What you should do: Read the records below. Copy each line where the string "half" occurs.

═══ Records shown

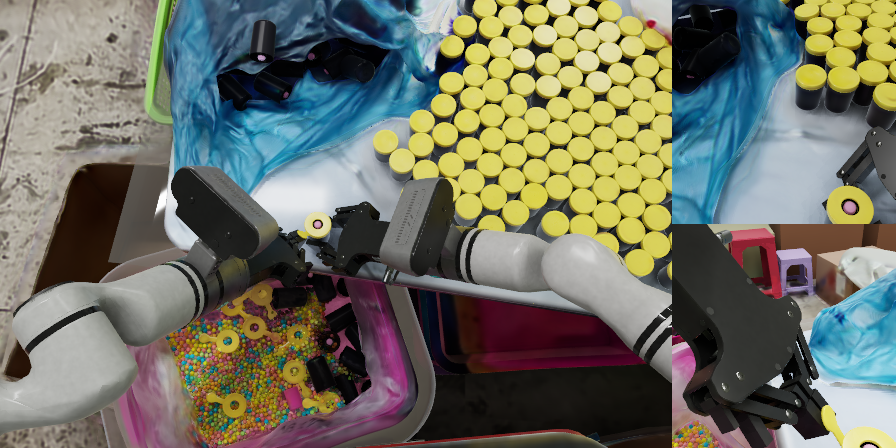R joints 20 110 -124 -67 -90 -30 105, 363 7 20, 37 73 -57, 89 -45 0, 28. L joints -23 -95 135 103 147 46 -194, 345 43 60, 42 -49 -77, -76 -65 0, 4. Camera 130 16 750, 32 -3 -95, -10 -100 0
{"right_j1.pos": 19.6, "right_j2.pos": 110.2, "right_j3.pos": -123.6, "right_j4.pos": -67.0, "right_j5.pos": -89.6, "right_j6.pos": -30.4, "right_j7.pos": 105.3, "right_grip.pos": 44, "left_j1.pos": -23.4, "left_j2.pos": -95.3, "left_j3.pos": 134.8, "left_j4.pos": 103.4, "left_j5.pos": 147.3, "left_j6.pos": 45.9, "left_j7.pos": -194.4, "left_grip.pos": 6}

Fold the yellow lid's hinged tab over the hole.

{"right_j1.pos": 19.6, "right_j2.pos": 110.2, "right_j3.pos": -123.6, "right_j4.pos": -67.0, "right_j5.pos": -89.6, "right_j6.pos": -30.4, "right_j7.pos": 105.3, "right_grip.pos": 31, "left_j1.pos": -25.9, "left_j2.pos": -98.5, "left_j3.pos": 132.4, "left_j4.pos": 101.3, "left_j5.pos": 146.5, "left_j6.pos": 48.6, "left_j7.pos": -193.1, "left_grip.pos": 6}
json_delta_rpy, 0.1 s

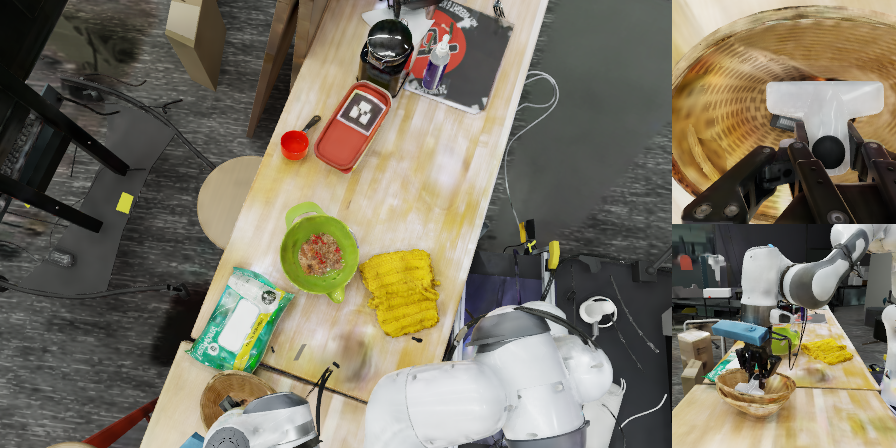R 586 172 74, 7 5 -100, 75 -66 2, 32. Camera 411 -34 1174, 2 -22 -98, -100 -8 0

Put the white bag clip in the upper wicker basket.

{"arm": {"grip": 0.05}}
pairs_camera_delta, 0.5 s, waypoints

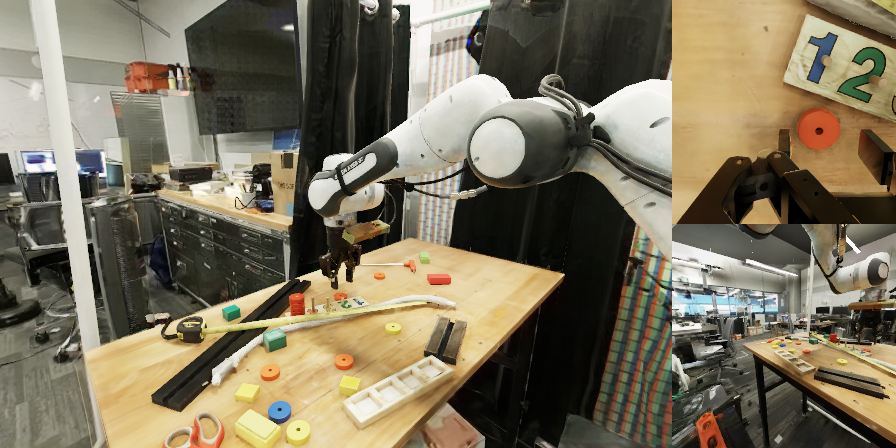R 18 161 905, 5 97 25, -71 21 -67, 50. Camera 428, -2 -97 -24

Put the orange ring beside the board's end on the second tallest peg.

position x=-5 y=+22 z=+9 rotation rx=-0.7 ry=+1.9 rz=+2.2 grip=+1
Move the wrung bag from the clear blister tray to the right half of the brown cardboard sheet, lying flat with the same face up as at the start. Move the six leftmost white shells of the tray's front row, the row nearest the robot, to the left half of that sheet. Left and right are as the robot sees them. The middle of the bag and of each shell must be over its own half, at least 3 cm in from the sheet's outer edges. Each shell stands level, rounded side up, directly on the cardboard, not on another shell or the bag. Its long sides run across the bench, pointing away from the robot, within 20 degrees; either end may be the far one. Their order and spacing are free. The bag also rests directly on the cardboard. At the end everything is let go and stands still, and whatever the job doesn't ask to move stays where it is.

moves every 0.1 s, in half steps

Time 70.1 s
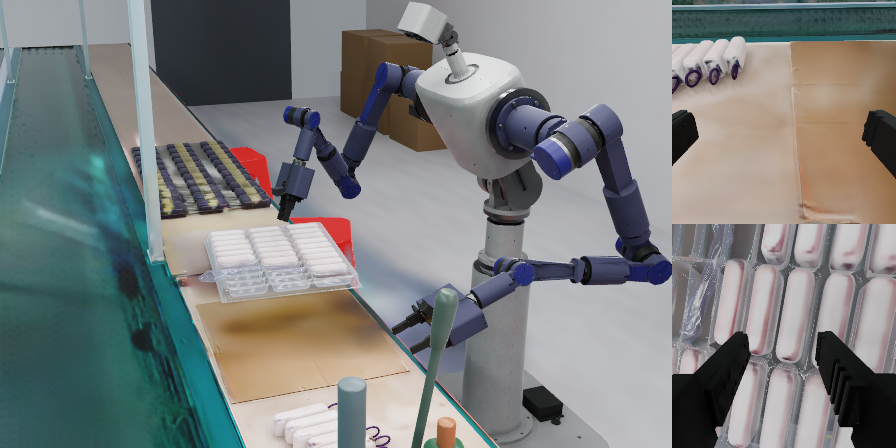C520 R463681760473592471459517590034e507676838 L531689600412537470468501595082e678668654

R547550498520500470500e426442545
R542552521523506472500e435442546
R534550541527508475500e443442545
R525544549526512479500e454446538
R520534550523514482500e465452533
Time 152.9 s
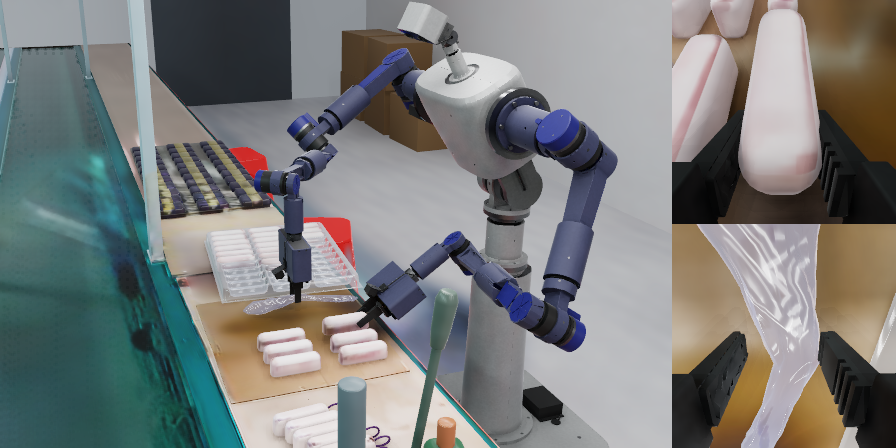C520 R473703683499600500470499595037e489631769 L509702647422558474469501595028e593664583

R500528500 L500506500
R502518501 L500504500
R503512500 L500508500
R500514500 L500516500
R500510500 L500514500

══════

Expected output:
Move the wrung bag from the clear blister tray to the right half of the brown cardboard sheet, lying flat with the same face up as at the start. Move the six leftmost white shells of the tray's front row, the row nearest the robot, to the left half of that sheet. Left and right are as the robot sees them. The middle of the bag and of each shell must be over its own half, at least 3 cm in from the sheet's outer edges. Each shell stands level, rounded side up, directly on the cardboard, not on another shell or the bag. Its long sides run across the bench, pointing away from the robot, within 20 degrees; either end may be the far one. Their order and spacing are free. The bag also rests directly on the cardboard. At the end everything is let go and stands still, and whatever the job doesn't ask to move stays where it is.
moves every 0.1 s, in half steps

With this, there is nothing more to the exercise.